Solving Maintenance Errors in Package Manufacturing Equipment

Every minute of delay in your production corresponds to a loss. While it’s impossible to avoid wear and tear, there are better ways to handle them to avoid wasting your time, money, and effort. Preventive maintenance should be a given, but there are times that even with a strategy in place, you still suffer from problems.

Consider the possibility that you could be doing some things wrong in the way you maintain your machinery. Assess the strategies you have in place and see if you’re making these three common errors.

You’re Not Consistent.

Preventive maintenance isn’t something you start only when your machinery acts up. It’s a practice you need to commit to regularly from the moment it’s installed.

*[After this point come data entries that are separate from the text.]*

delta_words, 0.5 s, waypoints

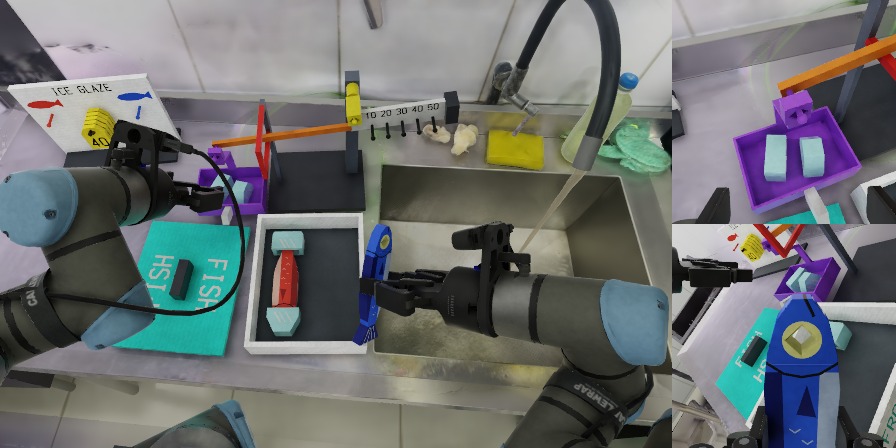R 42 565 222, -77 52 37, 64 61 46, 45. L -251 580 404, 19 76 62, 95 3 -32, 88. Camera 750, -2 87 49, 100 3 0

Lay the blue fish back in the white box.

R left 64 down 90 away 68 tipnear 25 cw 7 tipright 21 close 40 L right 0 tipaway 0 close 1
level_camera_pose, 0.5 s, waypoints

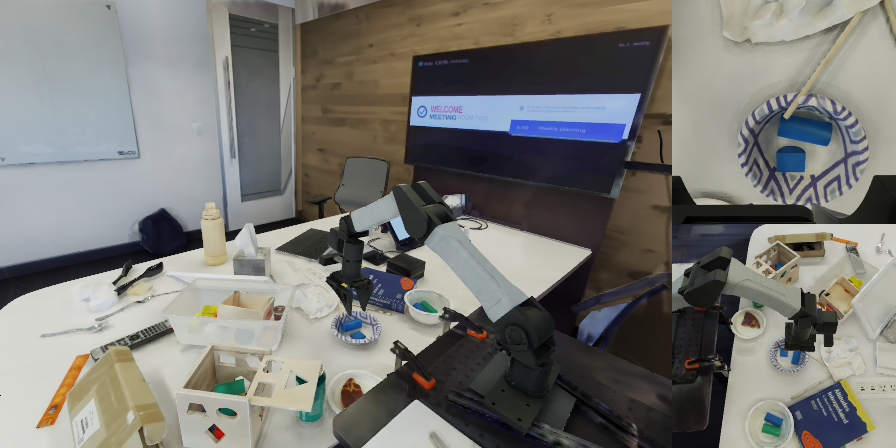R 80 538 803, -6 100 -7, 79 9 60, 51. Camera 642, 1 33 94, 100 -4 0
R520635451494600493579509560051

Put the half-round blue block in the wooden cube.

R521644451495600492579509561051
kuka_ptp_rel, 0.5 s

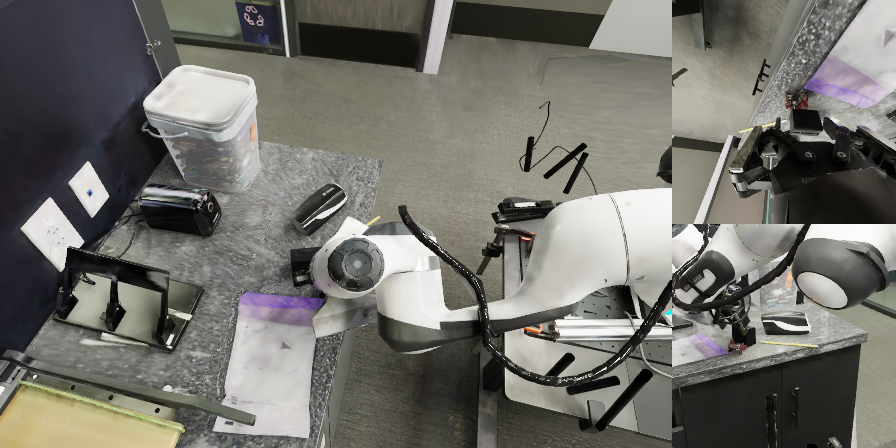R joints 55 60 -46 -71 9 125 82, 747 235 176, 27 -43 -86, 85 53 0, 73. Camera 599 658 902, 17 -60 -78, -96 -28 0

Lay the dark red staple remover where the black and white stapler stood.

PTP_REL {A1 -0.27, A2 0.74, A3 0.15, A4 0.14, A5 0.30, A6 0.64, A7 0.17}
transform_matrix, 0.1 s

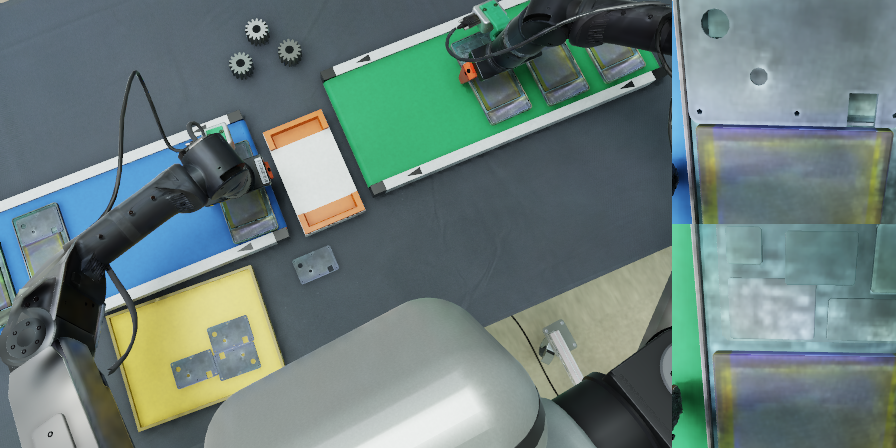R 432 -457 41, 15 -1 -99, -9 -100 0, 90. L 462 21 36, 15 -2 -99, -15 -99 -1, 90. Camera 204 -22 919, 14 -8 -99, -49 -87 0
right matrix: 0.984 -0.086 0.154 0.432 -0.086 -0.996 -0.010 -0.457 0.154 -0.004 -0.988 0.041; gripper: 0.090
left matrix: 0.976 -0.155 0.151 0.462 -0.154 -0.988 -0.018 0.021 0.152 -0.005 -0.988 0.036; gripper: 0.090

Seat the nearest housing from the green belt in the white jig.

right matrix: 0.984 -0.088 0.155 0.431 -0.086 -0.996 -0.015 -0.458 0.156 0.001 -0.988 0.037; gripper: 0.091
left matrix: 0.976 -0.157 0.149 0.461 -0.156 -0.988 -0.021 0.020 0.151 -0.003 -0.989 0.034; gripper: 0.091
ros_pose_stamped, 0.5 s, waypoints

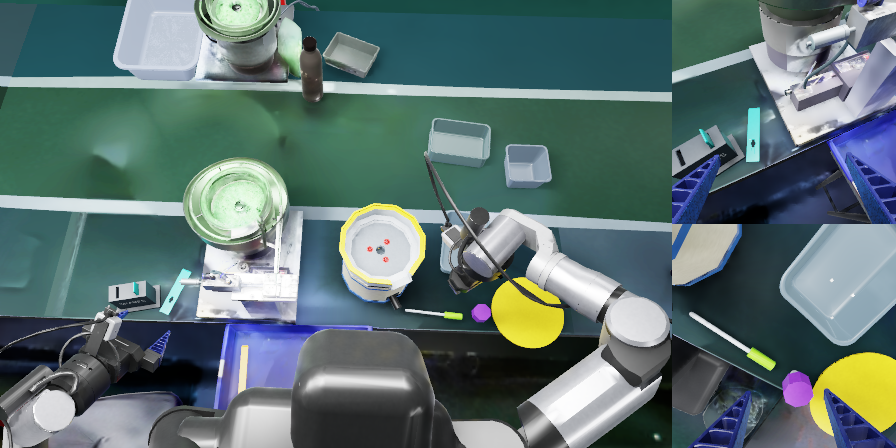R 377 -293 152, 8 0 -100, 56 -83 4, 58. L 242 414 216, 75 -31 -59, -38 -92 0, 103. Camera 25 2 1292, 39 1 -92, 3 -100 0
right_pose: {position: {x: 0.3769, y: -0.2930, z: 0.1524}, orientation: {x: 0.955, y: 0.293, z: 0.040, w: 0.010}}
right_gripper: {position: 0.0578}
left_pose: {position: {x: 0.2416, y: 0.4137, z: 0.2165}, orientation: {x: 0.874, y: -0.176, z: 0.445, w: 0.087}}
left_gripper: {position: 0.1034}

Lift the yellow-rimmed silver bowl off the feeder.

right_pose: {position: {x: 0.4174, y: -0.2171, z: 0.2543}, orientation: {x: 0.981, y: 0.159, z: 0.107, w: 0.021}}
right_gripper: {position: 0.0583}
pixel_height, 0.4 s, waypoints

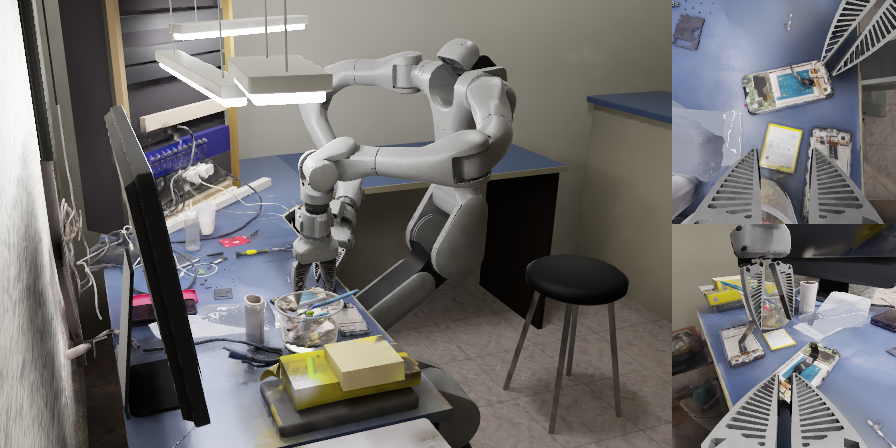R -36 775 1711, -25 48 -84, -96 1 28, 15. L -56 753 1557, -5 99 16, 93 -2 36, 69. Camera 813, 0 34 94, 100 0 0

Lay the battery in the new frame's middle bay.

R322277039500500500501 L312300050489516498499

Doing this enables you to avoid sudden downtime and unexpected costs. Make sure only trained personnel perform preventive maintenance tasks like lubricating machines and changing worn parts. It’s unlikely that even regular maintenance will benefit you if unqualified individuals perform it.

That is especially true for components on your manufacturing floor like liquid-filling equipment. These have step-by-step procedures and guidelines in their manuals that you have to follow to ensure stable performance. Otherwise, your new equipment won’t make any difference in production because you’re causing it to wear sooner than it should.

Correct practices mixed with consistency breeds good results. Make sure every effort counts.

You Don’t Train Your Workforce.

There’s preventive maintenance performed by experts, and there’s autonomous maintenance performed by machine operators. Long intervals between inspections guarantee that you’ll encounter problems, and it’s not practical to bring in your experts daily.

Your best solution is to train your workforce and equip them with preventive maintenance checklists. This list should contain activities marked on a calendar. In time, your operators will know by heart which tasks to do daily, weekly, monthly, and quarterly to keep their equipment running well.

The goal of training your workforce is to familiarize themselves enough with the ins and outs of machinery they operate. This way, when something starts to go wrong, they can tell right away even before the next official maintenance.

You Don’t Expect the Upgrade.

Preventive maintenance does not prevent the need for better equipment. For example, when that liquid-filling machine is no longer supported or becomes obsolete, you have to replace it.

What regular maintenance does is maximize its lifespan and notify you when an upgrade is a must. With the speed in which technology advances these days, improved versions inevitably appear on the market, and the old ones phase out fast. Your only option is to cope, and you have to know how to deal with it well.

Sometimes, it’s not an entire machine that needs replacing but only some of its components. That sounds easier to handle, but it still requires as much planning to avoid a prolonged disruption on your manufacturing floor.

Expect the upgrades and plan the transition as soon as you receive a heads-up. Doing this enables you to reduce your downtime and make-up in production as quickly as possible.

No Room for Complacency

Grey bottles being packed in factory

Complacency kills efficiency. Don’t make the mistake of thinking you can do less because everything is functioning well. Take it instead as a sign that you’re all doing a good job—and you should continue doing a good job. After all, you’ve got nothing to lose and everything to gain by keeping a close eye on your machines.